The issue here is that the records are incomplete in a way that we don't know how many people might have visited that lab and just had a simple, diagnostic test — such as whether their sperm was viable or not, as part of their evaluation for infertility — and how many were actually using that facility for sperm washing in an attempt to have artificial insemination. —Dr. Sean Mulvihill
SALT LAKE CITY — University of Utah Health Care is taking responsibility for an incident that has left at least one family confused at how a former laboratory employee ended up being their daughter's biological father.
The U. is now reaching out to others — possibly up to 1,000 patients — who might have been affected by the actions of Thomas Lippert, who is believed to have swapped his sperm for others' at the Millcreek fertility clinic in the late '80s to early '90s.
Lippert died in 1999 but was employed by Reproductive Medical Technologies and the U.'s Community Laboratory from 1988 to 1993.
"The issue here is that the records are incomplete in a way that we don't know how many people might have visited that lab and just had a simple, diagnostic test — such as whether their sperm was viable or not, as part of their evaluation for infertility — and how many were actually using that facility for sperm washing in an attempt to have artificial insemination," Dr. Sean Mulvihill, CEO of the U.'s medical group and associate vice president for clinical affairs at the university, said Wednesday.
He estimates that up to 1,000 people might be affected by the matter but the U. cannot reach out to those patients because data from Reproductive Medical Technologies were destroyed upon the principal owner's death.
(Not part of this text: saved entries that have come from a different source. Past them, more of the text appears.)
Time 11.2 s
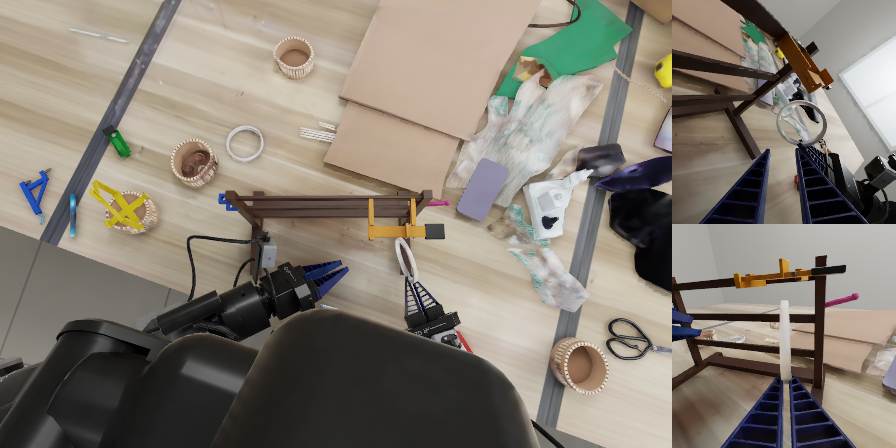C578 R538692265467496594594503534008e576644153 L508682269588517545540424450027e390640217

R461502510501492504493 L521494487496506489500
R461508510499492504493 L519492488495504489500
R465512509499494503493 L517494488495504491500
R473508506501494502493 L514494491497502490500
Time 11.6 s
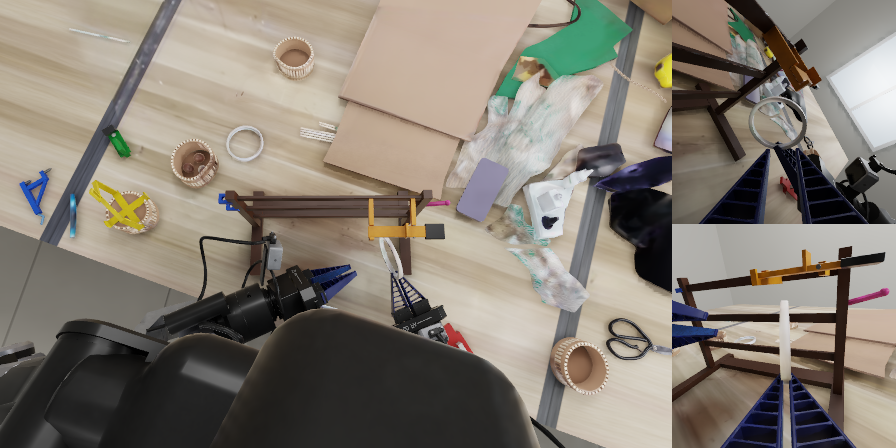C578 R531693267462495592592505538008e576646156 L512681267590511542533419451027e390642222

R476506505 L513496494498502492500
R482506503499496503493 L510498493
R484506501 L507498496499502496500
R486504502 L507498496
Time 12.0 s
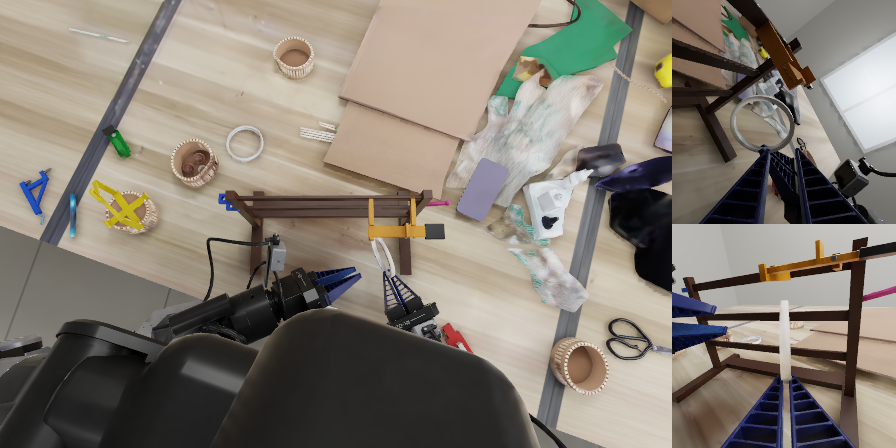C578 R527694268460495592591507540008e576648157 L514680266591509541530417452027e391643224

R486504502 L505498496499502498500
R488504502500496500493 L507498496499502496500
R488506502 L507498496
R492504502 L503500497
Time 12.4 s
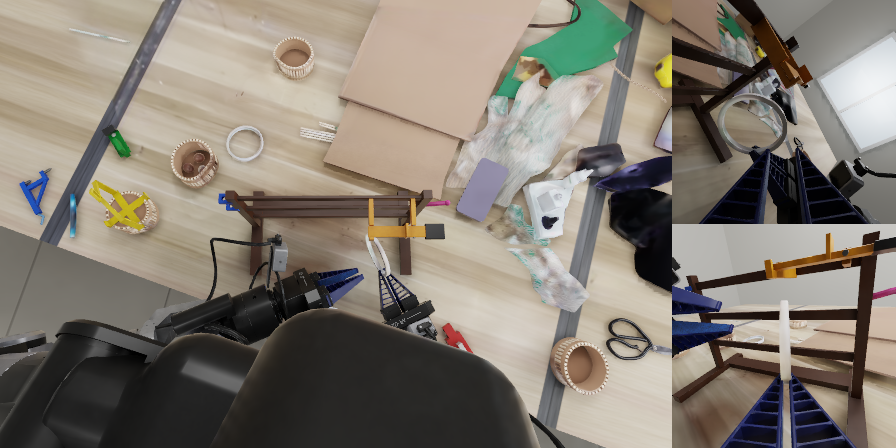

Several old file boxes from the U. that were found in storage are being reviewed, but Mulvihill said he hopes anyone who wants more information will contact the U.
Pam Branum, of Texas, contacted the U. in April when her daughter's DNA test results didn't match that of her father's. She had received help from the clinic in question, and from Lippert, in 1991. Her daughter, Annie Branum, was born in 1992.
Branum has said she won't sue the clinic unless a class action lawsuit is formed, but she has asked the U. to contact everyone who was treated by Lippert, which Mulvihill said is "not feasible" due to the lack of available records.
He said the U. began its investigation at first word of it in April and originally thought the two labs to be independently operated. But not only were they co-located, the laboratories shared administrative oversight and staff.
"This overlap has made it difficult to piece together who had oversight of various activities and who was ultimately accountable," Mulvihill said, adding that policies and practices have changed considerably at the university in the more than 20 years since Lippert was an employee.
Records of Lippert's employment, though also not complete, reveal a period of time "when his performance was exceptional. He was lauded and deserved a raise in compensation," Mulvihill said. "But something happened within a couple years thereafter."
"By 1993 or so, the records suggested there were concerns about either his behavior or the performance in the laboratory," he said. Lippert is said to have left his job a couple of years after that. There is no record of the separation.
Lippert also had a criminal record, including serving jail time for kidnapping a female college student in 1974. Screening and comprehensive background checks weren't common practice at the time of his employment, but Mulvihill said all U. employees are now carefully screened.
"This is a shocking story to all of us," he said. "We want to make sure that people are reassured that the policy and practices today make it inconceivable that this same sort of thing could happen today."
In the laboratories and clinics where patient specimens are handled, the U. "maintains strict protocols regarding identification and tissue handling," Mulvihill said. Facilities are routinely audited and meet rigorous national accreditation standards.
The U. no longer maintains its own donor sperm bank and relies instead on national banks, where Mulvihill said processes can be better protected and there is a wider array of donors.
The U. will continue to host a hotline number and email — 801-587-5852 and firstname.lastname@example.org — for patients who have questions about their care. Paternity testing is available for patients who received care during the relevant time period, or when Lippert was employed at the clinic.
So far, the university has fielded about 15 calls, and all but two have been ruled out as possible issues related to the Lippert case. Those two are considering paternity tests.
"This is a very private situation between a couple and their physician in terms of trying to achieve a child under difficult circumstances," Mulvihill said. "Some patients have a loving, well-functioning family and they don't want to know too much more about the biological nature of the family, and others want to know."
A website, www.communitylabfacts.org, has also been set up to more easily disperse information to the public about the U.'s ongoing investigation and a panel of physicians has been established to review pertinent information and old documentation to determine what went wrong and how. The U. has also hired an independent third-party medical ethicist, R. Alta Charo from the University of Wisconsin, to review the methodology used by the committee and its findings and recommendations.
According to Mulvihill, the panel review should take about 90 days. "We don't know how long it will take to get to the truth of this matter," he said.
"We are deeply sorry for any anxiety this has caused to our patients."